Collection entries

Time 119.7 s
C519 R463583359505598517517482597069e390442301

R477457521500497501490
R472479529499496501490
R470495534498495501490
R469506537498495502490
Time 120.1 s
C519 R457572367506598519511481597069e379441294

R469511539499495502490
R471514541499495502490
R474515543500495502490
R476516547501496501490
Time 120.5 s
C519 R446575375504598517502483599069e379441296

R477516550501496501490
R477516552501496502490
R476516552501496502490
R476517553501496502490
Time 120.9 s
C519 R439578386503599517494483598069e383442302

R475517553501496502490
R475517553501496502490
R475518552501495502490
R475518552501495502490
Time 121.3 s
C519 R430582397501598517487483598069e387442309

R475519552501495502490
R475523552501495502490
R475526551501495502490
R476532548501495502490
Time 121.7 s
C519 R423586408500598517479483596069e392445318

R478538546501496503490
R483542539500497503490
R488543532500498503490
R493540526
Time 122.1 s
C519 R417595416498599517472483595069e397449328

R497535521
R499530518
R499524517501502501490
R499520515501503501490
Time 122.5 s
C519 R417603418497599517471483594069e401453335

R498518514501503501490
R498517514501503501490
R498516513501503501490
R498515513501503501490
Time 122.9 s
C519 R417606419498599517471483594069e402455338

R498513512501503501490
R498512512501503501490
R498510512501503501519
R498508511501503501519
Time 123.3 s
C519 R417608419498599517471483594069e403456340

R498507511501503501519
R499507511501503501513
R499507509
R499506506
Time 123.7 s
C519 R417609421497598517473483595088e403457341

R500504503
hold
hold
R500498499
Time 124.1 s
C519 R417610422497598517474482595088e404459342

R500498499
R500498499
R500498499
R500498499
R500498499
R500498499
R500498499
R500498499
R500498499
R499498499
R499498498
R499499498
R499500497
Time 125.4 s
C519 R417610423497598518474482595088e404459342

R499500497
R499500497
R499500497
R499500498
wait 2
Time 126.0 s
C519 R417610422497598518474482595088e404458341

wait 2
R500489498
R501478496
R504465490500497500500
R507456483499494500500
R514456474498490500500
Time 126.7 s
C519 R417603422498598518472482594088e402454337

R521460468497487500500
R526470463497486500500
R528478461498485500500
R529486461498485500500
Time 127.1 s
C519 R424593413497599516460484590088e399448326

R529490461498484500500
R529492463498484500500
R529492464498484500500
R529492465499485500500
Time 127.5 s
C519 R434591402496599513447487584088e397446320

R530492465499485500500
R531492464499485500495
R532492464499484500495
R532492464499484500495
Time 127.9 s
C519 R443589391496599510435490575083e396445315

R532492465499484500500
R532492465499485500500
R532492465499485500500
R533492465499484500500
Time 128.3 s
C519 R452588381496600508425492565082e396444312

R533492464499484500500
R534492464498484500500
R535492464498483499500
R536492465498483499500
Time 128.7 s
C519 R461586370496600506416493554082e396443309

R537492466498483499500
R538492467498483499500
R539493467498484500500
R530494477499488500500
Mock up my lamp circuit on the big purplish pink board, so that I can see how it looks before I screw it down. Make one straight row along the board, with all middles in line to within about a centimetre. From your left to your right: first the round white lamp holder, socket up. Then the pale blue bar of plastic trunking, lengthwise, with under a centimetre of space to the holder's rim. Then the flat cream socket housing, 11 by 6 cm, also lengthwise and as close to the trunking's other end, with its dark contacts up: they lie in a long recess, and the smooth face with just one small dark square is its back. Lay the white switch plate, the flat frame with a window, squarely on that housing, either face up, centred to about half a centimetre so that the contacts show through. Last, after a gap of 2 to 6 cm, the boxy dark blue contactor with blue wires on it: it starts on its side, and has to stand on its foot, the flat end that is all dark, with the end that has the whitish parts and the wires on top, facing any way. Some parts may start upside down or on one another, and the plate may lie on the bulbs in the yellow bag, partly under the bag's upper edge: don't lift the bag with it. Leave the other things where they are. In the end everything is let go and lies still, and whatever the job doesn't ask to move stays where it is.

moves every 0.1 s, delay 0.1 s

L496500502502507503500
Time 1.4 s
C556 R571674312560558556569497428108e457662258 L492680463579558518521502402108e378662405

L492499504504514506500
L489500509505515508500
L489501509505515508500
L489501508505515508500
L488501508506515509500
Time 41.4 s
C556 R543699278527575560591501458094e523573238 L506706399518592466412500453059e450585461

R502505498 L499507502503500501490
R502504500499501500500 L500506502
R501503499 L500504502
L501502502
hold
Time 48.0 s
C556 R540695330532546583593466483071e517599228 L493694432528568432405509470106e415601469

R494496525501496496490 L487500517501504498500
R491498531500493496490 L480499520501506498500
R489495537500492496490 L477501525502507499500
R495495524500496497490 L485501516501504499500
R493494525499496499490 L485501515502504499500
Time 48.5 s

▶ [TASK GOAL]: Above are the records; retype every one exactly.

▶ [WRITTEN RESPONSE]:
Time 119.7 s
C519 R463583359505598517517482597069e390442301

R477457521500497501490
R472479529499496501490
R470495534498495501490
R469506537498495502490
Time 120.1 s
C519 R457572367506598519511481597069e379441294

R469511539499495502490
R471514541499495502490
R474515543500495502490
R476516547501496501490
Time 120.5 s
C519 R446575375504598517502483599069e379441296

R477516550501496501490
R477516552501496502490
R476516552501496502490
R476517553501496502490
Time 120.9 s
C519 R439578386503599517494483598069e383442302

R475517553501496502490
R475517553501496502490
R475518552501495502490
R475518552501495502490
Time 121.3 s
C519 R430582397501598517487483598069e387442309

R475519552501495502490
R475523552501495502490
R475526551501495502490
R476532548501495502490
Time 121.7 s
C519 R423586408500598517479483596069e392445318

R478538546501496503490
R483542539500497503490
R488543532500498503490
R493540526
Time 122.1 s
C519 R417595416498599517472483595069e397449328

R497535521
R499530518
R499524517501502501490
R499520515501503501490
Time 122.5 s
C519 R417603418497599517471483594069e401453335

R498518514501503501490
R498517514501503501490
R498516513501503501490
R498515513501503501490
Time 122.9 s
C519 R417606419498599517471483594069e402455338

R498513512501503501490
R498512512501503501490
R498510512501503501519
R498508511501503501519
Time 123.3 s
C519 R417608419498599517471483594069e403456340

R498507511501503501519
R499507511501503501513
R499507509
R499506506
Time 123.7 s
C519 R417609421497598517473483595088e403457341

R500504503
hold
hold
R500498499
Time 124.1 s
C519 R417610422497598517474482595088e404459342

R500498499
R500498499
R500498499
R500498499
R500498499
R500498499
R500498499
R500498499
R500498499
R499498499
R499498498
R499499498
R499500497
Time 125.4 s
C519 R417610423497598518474482595088e404459342

R499500497
R499500497
R499500497
R499500498
wait 2
Time 126.0 s
C519 R417610422497598518474482595088e404458341

wait 2
R500489498
R501478496
R504465490500497500500
R507456483499494500500
R514456474498490500500
Time 126.7 s
C519 R417603422498598518472482594088e402454337

R521460468497487500500
R526470463497486500500
R528478461498485500500
R529486461498485500500
Time 127.1 s
C519 R424593413497599516460484590088e399448326

R529490461498484500500
R529492463498484500500
R529492464498484500500
R529492465499485500500
Time 127.5 s
C519 R434591402496599513447487584088e397446320

R530492465499485500500
R531492464499485500495
R532492464499484500495
R532492464499484500495
Time 127.9 s
C519 R443589391496599510435490575083e396445315

R532492465499484500500
R532492465499485500500
R532492465499485500500
R533492465499484500500
Time 128.3 s
C519 R452588381496600508425492565082e396444312

R533492464499484500500
R534492464498484500500
R535492464498483499500
R536492465498483499500
Time 128.7 s
C519 R461586370496600506416493554082e396443309

R537492466498483499500
R538492467498483499500
R539493467498484500500
R530494477499488500500
Mock up my lamp circuit on the big purplish pink board, so that I can see how it looks before I screw it down. Make one straight row along the board, with all middles in line to within about a centimetre. From your left to your right: first the round white lamp holder, socket up. Then the pale blue bar of plastic trunking, lengthwise, with under a centimetre of space to the holder's rim. Then the flat cream socket housing, 11 by 6 cm, also lengthwise and as close to the trunking's other end, with its dark contacts up: they lie in a long recess, and the smooth face with just one small dark square is its back. Lay the white switch plate, the flat frame with a window, squarely on that housing, either face up, centred to about half a centimetre so that the contacts show through. Last, after a gap of 2 to 6 cm, the boxy dark blue contactor with blue wires on it: it starts on its side, and has to stand on its foot, the flat end that is all dark, with the end that has the whitish parts and the wires on top, facing any way. Some parts may start upside down or on one another, and the plate may lie on the bulbs in the yellow bag, partly under the bag's upper edge: don't lift the bag with it. Leave the other things where they are. In the end everything is let go and lies still, and whatever the job doesn't ask to move stays where it is.

moves every 0.1 s, delay 0.1 s

L496500502502507503500
Time 1.4 s
C556 R571674312560558556569497428108e457662258 L492680463579558518521502402108e378662405

L492499504504514506500
L489500509505515508500
L489501509505515508500
L489501508505515508500
L488501508506515509500
Time 41.4 s
C556 R543699278527575560591501458094e523573238 L506706399518592466412500453059e450585461

R502505498 L499507502503500501490
R502504500499501500500 L500506502
R501503499 L500504502
L501502502
hold
Time 48.0 s
C556 R540695330532546583593466483071e517599228 L493694432528568432405509470106e415601469

R494496525501496496490 L487500517501504498500
R491498531500493496490 L480499520501506498500
R489495537500492496490 L477501525502507499500
R495495524500496497490 L485501516501504499500
R493494525499496499490 L485501515502504499500
Time 48.5 s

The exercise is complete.